Effect of the Drake Passage Throughflow on Global Climate
Article
The role of the Southern Ocean in global climate is examined using three simulations with a coupled model employing geometries different only at the location of Drake Passage (DP). The results of three main experiments are examined: 1) a simulation with DP closed, 2) an experiment with DP at a shallow (690 m) depth, and 3) a realistic DP experiment. The climate with DP closed is characterized by warmer Southern Hemisphere surface air temperature (SAT), little Antarctic ice, and no North Atlantic Deep Water (NADW) overturn. On opening the DP to a shallow depth of 690 m there is an increase in Antarctic sea ice and a cooling of the Southern Hemisphere but still no North Atlantic overturn. On fully opening the DP, the climate is mostly similar in the Southern Hemisphere to DP at 690 m, but the model now simulates NADW formation and a warming in the Northern Hemisphere.
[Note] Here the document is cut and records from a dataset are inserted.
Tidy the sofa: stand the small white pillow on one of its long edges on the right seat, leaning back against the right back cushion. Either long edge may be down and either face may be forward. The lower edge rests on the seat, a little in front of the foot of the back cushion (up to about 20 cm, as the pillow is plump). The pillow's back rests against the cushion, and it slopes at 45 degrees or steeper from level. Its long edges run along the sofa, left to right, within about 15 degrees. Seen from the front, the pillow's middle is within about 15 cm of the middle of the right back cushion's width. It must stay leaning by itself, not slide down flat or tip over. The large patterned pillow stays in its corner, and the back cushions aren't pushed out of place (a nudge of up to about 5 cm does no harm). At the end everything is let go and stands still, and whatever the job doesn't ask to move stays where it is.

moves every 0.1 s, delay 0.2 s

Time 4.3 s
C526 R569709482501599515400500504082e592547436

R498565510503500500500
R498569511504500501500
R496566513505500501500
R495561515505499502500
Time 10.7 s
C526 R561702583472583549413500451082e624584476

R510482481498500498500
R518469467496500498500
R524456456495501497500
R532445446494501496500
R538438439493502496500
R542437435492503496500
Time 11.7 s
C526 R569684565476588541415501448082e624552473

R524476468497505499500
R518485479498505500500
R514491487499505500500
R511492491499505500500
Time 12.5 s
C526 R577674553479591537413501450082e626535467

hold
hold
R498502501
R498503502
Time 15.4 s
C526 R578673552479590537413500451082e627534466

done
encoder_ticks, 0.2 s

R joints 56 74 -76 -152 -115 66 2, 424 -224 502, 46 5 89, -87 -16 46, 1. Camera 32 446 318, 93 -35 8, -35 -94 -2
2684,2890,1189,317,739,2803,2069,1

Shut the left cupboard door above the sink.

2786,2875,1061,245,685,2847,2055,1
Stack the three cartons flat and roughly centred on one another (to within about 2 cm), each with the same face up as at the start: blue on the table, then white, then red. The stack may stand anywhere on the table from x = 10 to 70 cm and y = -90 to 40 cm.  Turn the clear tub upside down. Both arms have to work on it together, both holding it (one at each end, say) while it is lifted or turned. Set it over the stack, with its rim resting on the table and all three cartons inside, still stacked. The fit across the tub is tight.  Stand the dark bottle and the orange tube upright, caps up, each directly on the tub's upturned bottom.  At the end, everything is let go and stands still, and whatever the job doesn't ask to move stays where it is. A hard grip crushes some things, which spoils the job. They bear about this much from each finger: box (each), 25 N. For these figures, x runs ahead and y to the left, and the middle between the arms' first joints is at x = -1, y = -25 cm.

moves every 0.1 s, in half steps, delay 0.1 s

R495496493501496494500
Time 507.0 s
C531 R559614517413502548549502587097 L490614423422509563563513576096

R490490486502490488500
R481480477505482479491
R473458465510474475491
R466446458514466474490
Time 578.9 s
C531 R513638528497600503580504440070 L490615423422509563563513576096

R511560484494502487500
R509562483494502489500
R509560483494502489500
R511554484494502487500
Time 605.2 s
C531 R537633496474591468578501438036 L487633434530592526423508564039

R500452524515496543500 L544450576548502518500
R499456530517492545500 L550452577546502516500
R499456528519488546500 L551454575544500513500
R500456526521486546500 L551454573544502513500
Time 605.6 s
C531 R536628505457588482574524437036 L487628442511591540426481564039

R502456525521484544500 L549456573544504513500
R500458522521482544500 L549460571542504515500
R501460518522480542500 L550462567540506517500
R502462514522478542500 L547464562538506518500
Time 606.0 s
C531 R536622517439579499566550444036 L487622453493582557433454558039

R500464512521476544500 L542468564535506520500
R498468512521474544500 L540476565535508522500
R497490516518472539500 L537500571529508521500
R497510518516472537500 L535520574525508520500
This suggests the North Atlantic thermohaline circulation depends not only on the existence of a DP throughflow, but also on the depth of the sills in the Southern Ocean. The closed DP experiment exhibits a large amount of deep-water formation [57 Sv (Sv 10 6 m 3 s 1)] in the Southern Hemisphere; this reduces to 39 Sv for the shallow DP case and 14 Sv when DP is at 2316 m, its modern-day depth. NADW formation is shut down in both DP closed and shallow experiments, which accounts for the warming in the Northern Hemisphere observed when the DP is opened. SAT differences between the DP open and closed climate are seasonal. The largest SAT changes occur during winter in areas of large sea ice change. However, summer conditions are still significantly warmer when DP is closed (regionally up to 4C). Summer SAT is the most important factor determining whether an Antarctic ice sheet can build up. Therefore our study does not exclude the possibility that changes in ocean gateways may have contributed to the glaciation of Antarctica. Overall, these experimental results support paleoclimatic evidence of rapid cooling of the Southern Ocean region soon after the isolation of Antarctica.